Human ribonuclease with a pendant poly(ethylene glycol) inhibits tumor growth in mice

Transl Oncol. 2013 Aug 1;6(4):392-7. doi: 10.1593/tlo.13253. Print 2013 Aug.


Human pancreatic ribonuclease (RNase 1) is a small secretory protein that catalyzes the cleavage of RNA. This highly cationic enzyme can enter human cells spontaneously but is removed rapidly from circulation by glomerular filtration.
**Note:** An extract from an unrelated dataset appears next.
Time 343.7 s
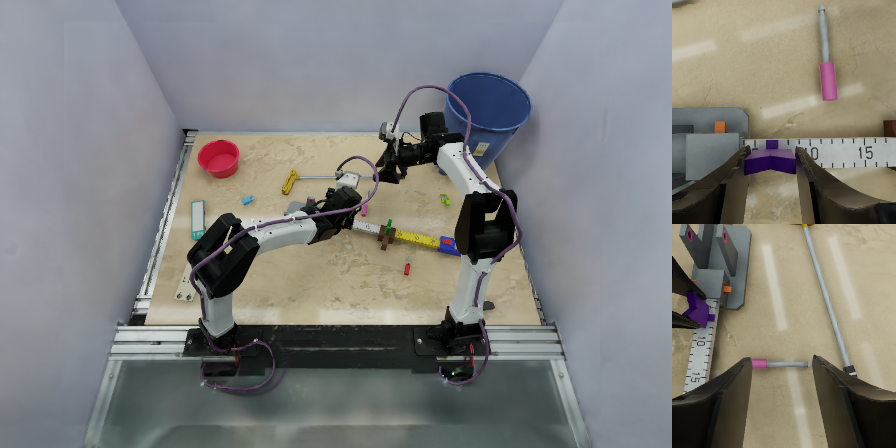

Here, this shortcoming is addressed by attaching a poly(ethylene glycol) (PEG) moiety to RNase 1. The pendant has no effect on ribonucleolytic activity but does increase persistence in circulation. The RNase 1-PEG conjugates inhibit the growth of tumors in a xenograft mouse model of human lung cancer. Both retention in circulation and tumor growth inhibition correlate with the size of the pendant PEG. A weekly dose of the 60-kDa conjugate at 1 µmol/kg inhibited nearly all tumor growth without affecting body weight. Its molecular efficacy is ∼5000-fold greater than that of erlotinib, which is a small molecule in clinical use for the treatment of lung cancer. These data demonstrate that the addition of a PEG moiety can enhance the in vivo efficacy of human proteins that act within cells and highlight a simple means of converting an endogenous human enzyme into a cytotoxin with potential clinical utility.